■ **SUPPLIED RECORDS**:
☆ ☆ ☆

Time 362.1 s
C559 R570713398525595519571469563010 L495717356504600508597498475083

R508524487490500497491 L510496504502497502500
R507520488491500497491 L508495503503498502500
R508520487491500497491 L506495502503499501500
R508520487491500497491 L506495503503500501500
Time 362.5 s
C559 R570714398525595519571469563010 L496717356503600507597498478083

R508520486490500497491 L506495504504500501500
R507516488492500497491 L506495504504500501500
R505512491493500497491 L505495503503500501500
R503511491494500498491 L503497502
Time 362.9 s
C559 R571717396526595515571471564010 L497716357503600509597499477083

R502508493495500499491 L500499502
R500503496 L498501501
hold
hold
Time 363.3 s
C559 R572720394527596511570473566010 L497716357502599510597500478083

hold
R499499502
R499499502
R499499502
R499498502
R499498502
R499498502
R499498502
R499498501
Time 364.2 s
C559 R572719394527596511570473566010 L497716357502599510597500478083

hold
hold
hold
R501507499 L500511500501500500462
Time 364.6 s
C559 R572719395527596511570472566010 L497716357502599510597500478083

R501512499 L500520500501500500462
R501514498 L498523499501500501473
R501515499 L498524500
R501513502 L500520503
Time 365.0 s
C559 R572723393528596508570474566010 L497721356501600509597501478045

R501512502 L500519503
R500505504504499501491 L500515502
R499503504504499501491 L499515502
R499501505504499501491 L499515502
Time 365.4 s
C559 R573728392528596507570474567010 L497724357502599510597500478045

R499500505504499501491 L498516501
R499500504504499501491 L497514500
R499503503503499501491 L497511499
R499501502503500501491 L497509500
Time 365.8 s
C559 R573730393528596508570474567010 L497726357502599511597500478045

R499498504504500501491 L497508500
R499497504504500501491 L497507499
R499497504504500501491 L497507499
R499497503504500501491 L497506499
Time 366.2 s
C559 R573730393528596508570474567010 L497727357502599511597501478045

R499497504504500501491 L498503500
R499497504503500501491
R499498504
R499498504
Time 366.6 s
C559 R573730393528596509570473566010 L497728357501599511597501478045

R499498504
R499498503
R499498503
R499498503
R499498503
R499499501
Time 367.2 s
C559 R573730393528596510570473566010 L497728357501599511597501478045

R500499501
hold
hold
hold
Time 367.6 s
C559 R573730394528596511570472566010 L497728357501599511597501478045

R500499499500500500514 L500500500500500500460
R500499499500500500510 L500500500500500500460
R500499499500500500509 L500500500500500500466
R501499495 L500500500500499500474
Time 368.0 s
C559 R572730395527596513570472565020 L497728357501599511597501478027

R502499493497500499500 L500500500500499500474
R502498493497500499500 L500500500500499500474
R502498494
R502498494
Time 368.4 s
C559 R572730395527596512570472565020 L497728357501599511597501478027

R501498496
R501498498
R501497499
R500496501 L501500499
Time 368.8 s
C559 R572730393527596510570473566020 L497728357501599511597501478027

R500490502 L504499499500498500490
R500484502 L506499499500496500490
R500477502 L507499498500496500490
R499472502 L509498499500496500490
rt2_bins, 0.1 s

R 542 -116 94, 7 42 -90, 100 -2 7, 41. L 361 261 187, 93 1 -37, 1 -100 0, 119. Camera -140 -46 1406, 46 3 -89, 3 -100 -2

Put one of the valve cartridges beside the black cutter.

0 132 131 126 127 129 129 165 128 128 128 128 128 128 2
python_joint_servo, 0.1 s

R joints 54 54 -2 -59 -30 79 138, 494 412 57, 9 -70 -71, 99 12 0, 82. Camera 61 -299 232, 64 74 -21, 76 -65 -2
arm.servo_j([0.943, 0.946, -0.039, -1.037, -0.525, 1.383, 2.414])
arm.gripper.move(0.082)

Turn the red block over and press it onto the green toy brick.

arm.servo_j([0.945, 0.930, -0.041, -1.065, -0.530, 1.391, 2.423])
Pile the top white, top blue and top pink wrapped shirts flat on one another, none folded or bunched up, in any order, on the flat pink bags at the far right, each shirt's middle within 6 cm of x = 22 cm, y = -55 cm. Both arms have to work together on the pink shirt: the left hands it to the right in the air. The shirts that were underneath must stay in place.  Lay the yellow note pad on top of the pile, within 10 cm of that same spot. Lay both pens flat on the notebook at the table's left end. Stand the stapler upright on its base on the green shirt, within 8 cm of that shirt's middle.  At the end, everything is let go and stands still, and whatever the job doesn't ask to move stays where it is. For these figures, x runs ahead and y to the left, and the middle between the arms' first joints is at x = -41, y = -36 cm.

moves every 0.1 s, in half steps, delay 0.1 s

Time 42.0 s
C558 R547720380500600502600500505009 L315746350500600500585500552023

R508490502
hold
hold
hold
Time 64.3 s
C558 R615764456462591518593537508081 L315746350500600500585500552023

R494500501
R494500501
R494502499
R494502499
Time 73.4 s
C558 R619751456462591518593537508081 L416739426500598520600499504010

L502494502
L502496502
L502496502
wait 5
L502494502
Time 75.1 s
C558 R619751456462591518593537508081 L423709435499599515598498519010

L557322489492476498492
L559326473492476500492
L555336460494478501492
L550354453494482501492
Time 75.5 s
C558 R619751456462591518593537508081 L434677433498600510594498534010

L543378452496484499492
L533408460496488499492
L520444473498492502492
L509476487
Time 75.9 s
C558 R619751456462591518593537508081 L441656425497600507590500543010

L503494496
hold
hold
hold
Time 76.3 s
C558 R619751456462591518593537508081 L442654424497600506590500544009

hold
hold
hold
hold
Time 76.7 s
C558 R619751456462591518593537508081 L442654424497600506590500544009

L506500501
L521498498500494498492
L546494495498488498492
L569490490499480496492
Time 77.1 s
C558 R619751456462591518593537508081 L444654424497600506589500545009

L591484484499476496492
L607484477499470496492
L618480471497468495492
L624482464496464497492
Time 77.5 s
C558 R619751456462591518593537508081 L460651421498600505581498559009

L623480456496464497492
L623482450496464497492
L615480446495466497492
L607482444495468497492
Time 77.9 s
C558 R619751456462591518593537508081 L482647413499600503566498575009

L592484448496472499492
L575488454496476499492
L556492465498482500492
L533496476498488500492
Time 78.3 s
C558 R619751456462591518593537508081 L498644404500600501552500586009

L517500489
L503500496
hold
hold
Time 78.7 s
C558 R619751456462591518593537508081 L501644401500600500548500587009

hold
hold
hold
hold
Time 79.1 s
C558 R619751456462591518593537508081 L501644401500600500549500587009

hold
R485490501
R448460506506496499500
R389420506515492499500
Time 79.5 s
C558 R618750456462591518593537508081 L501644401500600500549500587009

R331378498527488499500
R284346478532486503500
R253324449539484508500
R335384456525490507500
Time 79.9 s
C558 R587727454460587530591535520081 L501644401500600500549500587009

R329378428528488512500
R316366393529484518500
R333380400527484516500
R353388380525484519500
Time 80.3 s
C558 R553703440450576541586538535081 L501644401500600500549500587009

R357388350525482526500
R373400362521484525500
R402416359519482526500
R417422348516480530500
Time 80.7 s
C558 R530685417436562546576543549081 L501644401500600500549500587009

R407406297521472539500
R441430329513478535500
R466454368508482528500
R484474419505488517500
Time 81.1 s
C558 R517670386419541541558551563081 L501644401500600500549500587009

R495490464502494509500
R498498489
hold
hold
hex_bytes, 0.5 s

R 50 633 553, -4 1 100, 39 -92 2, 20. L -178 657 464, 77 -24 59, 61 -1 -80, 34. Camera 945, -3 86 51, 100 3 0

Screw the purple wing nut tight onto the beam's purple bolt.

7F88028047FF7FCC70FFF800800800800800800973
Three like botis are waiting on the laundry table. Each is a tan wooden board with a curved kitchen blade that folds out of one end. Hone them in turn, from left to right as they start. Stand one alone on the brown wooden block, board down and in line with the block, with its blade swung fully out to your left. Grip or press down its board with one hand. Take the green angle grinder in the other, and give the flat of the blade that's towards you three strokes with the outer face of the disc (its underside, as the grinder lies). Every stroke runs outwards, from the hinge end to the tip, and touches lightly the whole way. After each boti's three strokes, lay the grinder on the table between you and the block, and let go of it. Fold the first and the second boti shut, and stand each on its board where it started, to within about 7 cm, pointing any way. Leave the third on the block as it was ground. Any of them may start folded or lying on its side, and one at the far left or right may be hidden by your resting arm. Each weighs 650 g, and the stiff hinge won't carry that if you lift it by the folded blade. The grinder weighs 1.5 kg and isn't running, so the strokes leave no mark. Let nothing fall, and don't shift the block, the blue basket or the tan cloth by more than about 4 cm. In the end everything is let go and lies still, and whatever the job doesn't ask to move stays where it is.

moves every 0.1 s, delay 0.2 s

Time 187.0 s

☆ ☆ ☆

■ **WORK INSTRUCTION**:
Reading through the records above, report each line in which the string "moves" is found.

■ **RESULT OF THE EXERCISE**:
moves every 0.1 s, in half steps, delay 0.1 s
moves every 0.1 s, delay 0.2 s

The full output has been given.